我自小在人屋檐下,虽说与丹朱有些亲戚关系,但与她称姐道妹却万万不敢。
这其中有个缘故。
我方化作人形那一年,不过将将一千二百岁,只因原身乃是一只青色的鸾鸟,身上那袭衣衫便也是个普普通通的青色,自然不能同丹朱表姐流光溢彩的五彩羽衣相比。那时候人小心热,自以为初显人身,巴巴的寻到了这位鸟族公主,上前亲亲热热唤了声:“丹朱表姐——”
彼时鸟族公主丹朱芳龄四千六百岁,从鼻孔里喷出一点气,冷冷道:“不过是个寄养的丫头,将来大一些在宫中打打杂跑跑腿,也配叫本公主姐姐?”
此事虽经过了几千年,东海的桑田都变作了沧海好几回,理应烟消云散,但本仙是个睚眦必报之仙,虽碍着姨母的面上不曾与丹朱针锋相对,亦对此事牢记不忘。
但打了东海龙子,却是今日金乌初起之时的事,——她却是如何得知?
我心中虽略有不安,转头见姨母面上一片了然无奈之色,也知她见惯了丹朱对我施以颜色,反倒心下大定——就算此事名传四海八荒,但打都已经打了,大不了岳珂再将我打回来。虽说鸾鸟真身无鳞,几根青羽倒还有。
我轻柔抚摸着九狸顺滑的皮毛,道:“何需公主殿下操心?不过是扒了几片龙鳞罢了!”
丹朱自然与我针锋相对:“说得轻巧,扒了几片龙鳞!若不是母亲上天庭替你出头,此刻哪得女床山让你栖身?怕是早被打入畜牲道,不得翻身了!”言下之意竟似我能栖身女床山,竟然算得上福气一桩?
我心中愤恚,面上只作不解此意,微微一笑,更令她气恼倍增,娇艳面容之上戾气陡盛。“好好儿放着仙子不做,偏要去那荒僻之地做个地仙。也怨不得旁人不肯扶持你,不过是一块烂泥……”若非姨母近在眼前,她怕是一刻也忍不得,早对我动起手来。
我深恨岳珂小气。
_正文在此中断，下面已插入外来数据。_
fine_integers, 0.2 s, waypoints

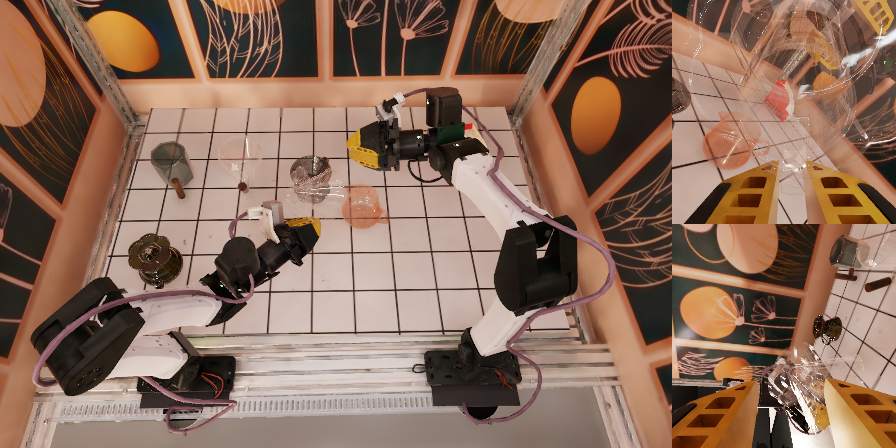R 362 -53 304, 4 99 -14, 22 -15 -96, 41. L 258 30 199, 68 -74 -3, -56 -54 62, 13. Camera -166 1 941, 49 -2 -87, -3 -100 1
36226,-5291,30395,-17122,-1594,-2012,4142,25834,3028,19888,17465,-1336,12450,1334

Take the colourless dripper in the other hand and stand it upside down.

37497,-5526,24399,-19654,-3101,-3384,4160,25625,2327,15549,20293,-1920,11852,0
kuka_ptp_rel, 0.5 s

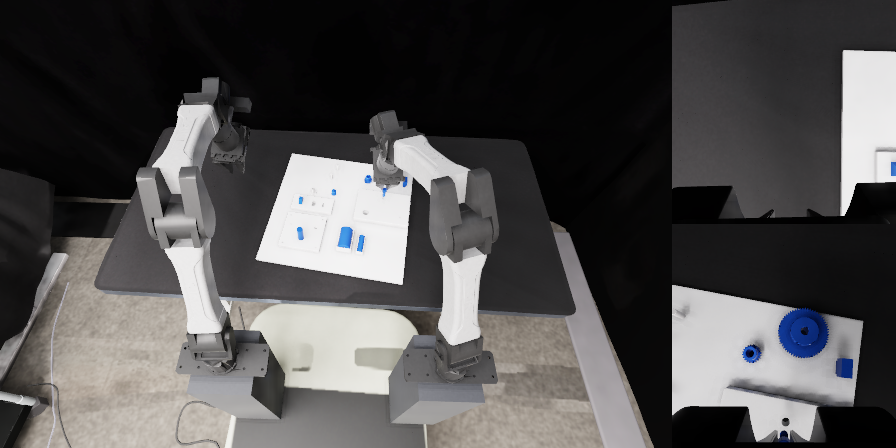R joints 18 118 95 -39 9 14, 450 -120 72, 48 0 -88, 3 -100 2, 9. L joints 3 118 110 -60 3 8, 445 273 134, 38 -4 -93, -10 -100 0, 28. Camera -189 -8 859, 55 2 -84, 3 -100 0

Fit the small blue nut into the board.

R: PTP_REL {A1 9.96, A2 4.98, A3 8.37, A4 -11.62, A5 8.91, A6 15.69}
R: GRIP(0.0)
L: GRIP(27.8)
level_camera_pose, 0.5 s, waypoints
与他相交一场总也有个六七千年,打架亦非头一回,事到如今却像个未曾断奶的娃娃一般,打输了居然搬出老子来,欺负我没爹没娘么?
更恨丹朱这般不顾脸面指责于我。
她身后立着一众仙娥,闻听此言皆是窃窃私语,指指点点。我在凤栖宫中住了近一万年,从将将有记忆之始,便在宫人指责议论声中长大,也知自己无父无母,乃是只被寄养在凤宫之中的孤鸾,若有七窍心肠,定然要学会看别人脸色过日子。
偏偏我从来浑浑噩噩,不知事体,面皮厚如城墙。常有仙娥背后对我指指戳戳,嫌我口利心毒,全无一丝讨人欢喜之处。我每每闻听此语,只作耳鸣。若有恶语拳脚相加,总要寸土不让的还回去。幼年时期的那四千年里,也不知与这山中同龄的小仙们打了多少场架。更兼着心中存了一个痴妄的想头:我那魂飞魄散的爹娘当初生下我来,定然不是为了教我受人家白眼长大!
只是这般想法终究只是我夜半之时自欺之语,若被丹朱得知,怕是会笑掉大牙。
姨母既在面前,亦对自己娇女无可奈何,由得她跋扈。我却是反驳惯了的,毫不留情指责她道:“公主殿下你私下凡间?”
丹朱大概不曾料到我闯下这般大祸居然连眼眶都不曾红上一红,委实有些不可思议,又被我指出她犯了戒,不由涨红了俏脸,分辩道:“胡扯!”
我向来喜欢看丹朱这般涨红了脸的模样,似我殿内那棵水蜜桃树上结的果子熟了一般,甚是惹人垂涎。心中虽暗笑,面上仍要一本正经极是诚恳道:“所谓烂泥扶不上墙,我记得这是凡间的一句俗语!”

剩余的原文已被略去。